If the STL implementation of a Solaris routine receives an error value from calling a POSIX threads function that does not match one of the error values documented for the Solaris routine, then it maps the value to a valid Solaris error value for that function, logs a message [F6], and returns the mapped value.

Thus a Solaris application does not need changing to handle the potentially different error value returns from POSIX threads functions, because STL handles this. But be aware that the reasons for a particular error value may be quite different when using STL.
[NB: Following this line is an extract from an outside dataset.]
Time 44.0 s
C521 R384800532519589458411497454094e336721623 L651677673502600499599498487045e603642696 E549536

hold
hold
For example, consider the Solaris threads and Tru64 UNIX POSIX threads functions to perform a timed-wait on a condition variable. The APIs are:

Solaris threads API:

int cond_timedwait(
        cond_t      *cvp,
        mutex_t     *mp,
        timestruc_t *abstime );

Function return values documented on Solaris:

0: successful completion.
EFAULT: a parameter has an invalid address.
EINVAL: invalid abstime parameter: if abstime is more than 100,000,000 seconds in the future, or the nanoseconds field of abstime is >= 1,000,000,000.
ETIME: the time specified by abstime has passed.

The POSIX threads API:

int pthread_cond_timedwait(
        pthread_cond_t        *cond,
        pthread_mutex_t       *mutex,
        const struct timespec *abstime );

Function return values documented on Tru64 UNIX:

0: successful completion.
EINVAL: the value specified by cond, mutex or abstime is invalid, or: the mutex was not owned by the calling thread at the time of the call, or: different mutexes are supplied for concurrent pthread_cond_timedwait() or pthread_cond_wait() operations on the same condition variable.
ETIMEDOUT: the time specified by abstime has passed.
ENOMEM: the POSIX threads library cannot acquire the memory needed to block using statically initialised objects.
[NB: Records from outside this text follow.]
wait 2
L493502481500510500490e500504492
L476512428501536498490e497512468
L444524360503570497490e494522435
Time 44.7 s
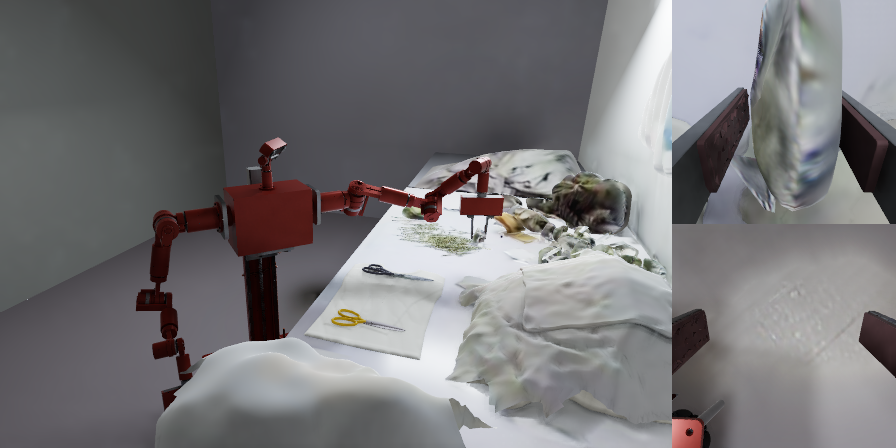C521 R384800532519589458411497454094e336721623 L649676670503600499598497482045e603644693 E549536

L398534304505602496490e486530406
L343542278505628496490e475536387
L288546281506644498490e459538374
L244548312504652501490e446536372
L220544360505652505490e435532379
The Solaris cond_timedwait() function can return a value of 0, EFAULT, EINVAL or ETIME. The pthread_cond_timedwait() function on Tru64 UNIX can return 0, EINVAL, ETIMEDOUT or ENOMEM.
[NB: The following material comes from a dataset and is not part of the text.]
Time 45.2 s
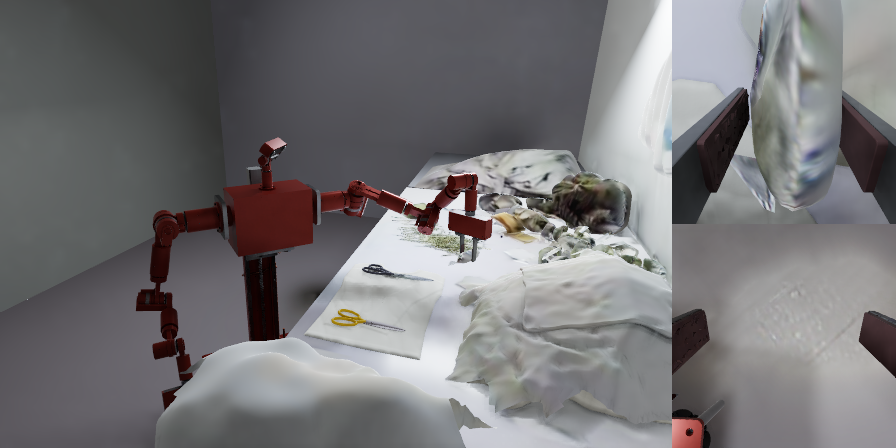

If the STL implementation of cond_timedwait() receives an ENOMEM return value from calling pthread_cond_timedwait(), then it maps this value to EFAULT, which is one of those documented for the Solaris function. This is because Solaris applications might only check for specific error codes, rather than just testing the status for success. Additionally, STL logs a message to indicate when it is performing a mapping of error statuses (e.g. ENOMEM from pthread_cond_timedwait() mapped to EFAULT from cond_timed_wait() ): these messages may be helpful to understanding the real reason for a particular STL function return value.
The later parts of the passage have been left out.